SIDEBAR: A brief history of uncertainty: How the picture has changed
• After the Quebec Government brought down its Spring 2012-13 budget, Quebec universities expected additional funding from tuition and government investment – a cumulative total of $2.5 billion over five years (2012-13 to 2016-17). McGill planned its budget in March 2012 based on these assumptions.
• The day after the Board of Governors approved the University’s 2012-13 budget, the former Government changed the tuition increase from $325/year to $254/year, reducing our overall planned revenues by approximately $2 million.
• The new government elected in September then cancelled those tuition increases (a negative impact of $6 million to McGill’s budget, only $4 million of which will be compensated), but promised to compensate universities for the money lost and to honour the former government’s reinvestment in universities.

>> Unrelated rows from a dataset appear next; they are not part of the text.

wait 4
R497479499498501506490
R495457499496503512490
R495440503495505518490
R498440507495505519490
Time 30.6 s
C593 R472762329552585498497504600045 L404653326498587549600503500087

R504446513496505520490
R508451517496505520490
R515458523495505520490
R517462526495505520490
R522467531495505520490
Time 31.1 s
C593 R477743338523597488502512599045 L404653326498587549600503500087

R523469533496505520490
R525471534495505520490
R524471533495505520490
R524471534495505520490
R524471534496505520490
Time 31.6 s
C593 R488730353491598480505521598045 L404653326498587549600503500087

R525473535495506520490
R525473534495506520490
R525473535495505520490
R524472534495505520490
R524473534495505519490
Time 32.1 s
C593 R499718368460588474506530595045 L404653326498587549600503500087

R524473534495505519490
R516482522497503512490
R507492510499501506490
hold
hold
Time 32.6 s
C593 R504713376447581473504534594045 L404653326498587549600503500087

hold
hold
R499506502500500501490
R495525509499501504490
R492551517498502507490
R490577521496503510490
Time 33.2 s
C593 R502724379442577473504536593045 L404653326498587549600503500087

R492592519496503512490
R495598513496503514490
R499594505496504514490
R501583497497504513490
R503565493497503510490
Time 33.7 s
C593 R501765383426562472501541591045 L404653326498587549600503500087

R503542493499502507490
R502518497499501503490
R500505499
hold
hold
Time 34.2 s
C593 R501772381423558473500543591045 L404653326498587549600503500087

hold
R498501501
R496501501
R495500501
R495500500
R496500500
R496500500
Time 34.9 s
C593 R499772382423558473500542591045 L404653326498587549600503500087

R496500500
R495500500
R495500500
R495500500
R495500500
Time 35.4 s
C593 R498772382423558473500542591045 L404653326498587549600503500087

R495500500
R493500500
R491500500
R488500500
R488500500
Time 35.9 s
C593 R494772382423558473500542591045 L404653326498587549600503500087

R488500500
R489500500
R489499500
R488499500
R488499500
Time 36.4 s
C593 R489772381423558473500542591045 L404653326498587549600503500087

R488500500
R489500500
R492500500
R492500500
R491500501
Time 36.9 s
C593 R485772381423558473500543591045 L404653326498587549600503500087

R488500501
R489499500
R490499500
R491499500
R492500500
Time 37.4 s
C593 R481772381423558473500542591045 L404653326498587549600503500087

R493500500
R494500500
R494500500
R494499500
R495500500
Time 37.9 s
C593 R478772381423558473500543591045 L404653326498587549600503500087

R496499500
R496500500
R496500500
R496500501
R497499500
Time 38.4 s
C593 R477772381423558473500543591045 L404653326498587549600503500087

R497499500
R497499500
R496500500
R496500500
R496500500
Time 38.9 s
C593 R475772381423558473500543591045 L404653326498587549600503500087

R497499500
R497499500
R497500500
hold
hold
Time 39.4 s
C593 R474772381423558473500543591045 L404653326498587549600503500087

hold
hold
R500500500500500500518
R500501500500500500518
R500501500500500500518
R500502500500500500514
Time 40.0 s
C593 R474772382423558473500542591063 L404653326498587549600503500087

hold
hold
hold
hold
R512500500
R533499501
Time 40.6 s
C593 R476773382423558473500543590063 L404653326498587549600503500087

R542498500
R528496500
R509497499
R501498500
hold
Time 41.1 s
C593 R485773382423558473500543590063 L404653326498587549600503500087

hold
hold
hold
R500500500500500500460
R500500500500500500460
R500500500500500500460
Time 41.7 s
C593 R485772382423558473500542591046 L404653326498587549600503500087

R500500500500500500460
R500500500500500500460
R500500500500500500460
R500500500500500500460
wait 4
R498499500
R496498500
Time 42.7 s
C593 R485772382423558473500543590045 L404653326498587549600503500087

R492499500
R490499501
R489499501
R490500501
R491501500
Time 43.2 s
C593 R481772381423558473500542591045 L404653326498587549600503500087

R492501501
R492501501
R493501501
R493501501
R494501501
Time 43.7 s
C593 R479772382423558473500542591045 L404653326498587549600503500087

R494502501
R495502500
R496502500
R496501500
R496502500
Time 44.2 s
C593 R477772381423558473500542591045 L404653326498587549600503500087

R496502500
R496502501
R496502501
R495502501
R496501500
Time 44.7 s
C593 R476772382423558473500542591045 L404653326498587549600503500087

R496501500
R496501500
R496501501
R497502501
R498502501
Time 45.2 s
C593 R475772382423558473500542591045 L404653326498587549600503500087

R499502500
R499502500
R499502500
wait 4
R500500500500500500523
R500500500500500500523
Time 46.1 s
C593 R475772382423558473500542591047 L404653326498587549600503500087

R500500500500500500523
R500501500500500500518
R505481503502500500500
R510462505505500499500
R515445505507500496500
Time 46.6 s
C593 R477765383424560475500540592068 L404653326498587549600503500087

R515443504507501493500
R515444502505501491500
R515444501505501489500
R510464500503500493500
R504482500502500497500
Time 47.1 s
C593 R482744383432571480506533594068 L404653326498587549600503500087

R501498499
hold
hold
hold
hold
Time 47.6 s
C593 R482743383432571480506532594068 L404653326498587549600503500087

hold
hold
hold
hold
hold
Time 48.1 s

• In November, the Government also promised to compensate universities for extra costs incurred as a result of the student conflict last spring.
• The November 20 provincial budget promised an additional $158 million in reinvestment for 2012-13 (in addition to compensation for tuition), which would rise to nearly $575 million per year in 2018-19.
• Two weeks later, the Minister of Higher Education told Quebec universities that they would face retroactive cuts of $124 million in this year (2012-13).
• From mid-December through mid-January, the Government maintained that they would invest $1.7 billion in Quebec universities over the next seven years for reinvestment and compensation for lost tuition.
• On January 18, 2013, the press reported that the Minister of Higher Education told the President of the University of Quebec network that the $124-million cut would continue for 2013-14, and more cuts might be demanded. The Minister did not confirm or deny the report.
• On January 22, Premier Pauline Marois said she would not guarantee the planned reinvestment of $1.7 billion, and that the Government was looking at changing the formula used to distribute funding to universities. This means some universities could get less money – on top of the cuts – and some could get more.
• On January 30, Government officials informed McGill for the first time that if we do not implement at least 50 per cent of the cut required ($9.6 million) before the end of April, the Government might not give us the “conditional grant” of $32 million for this year.
• A little more than a week later, on February 8, the Government informed us that we would have to have cut 50 per cent of the two-year total (approximately $19 million) by the end of April 2014 to avoid losing our conditional grant.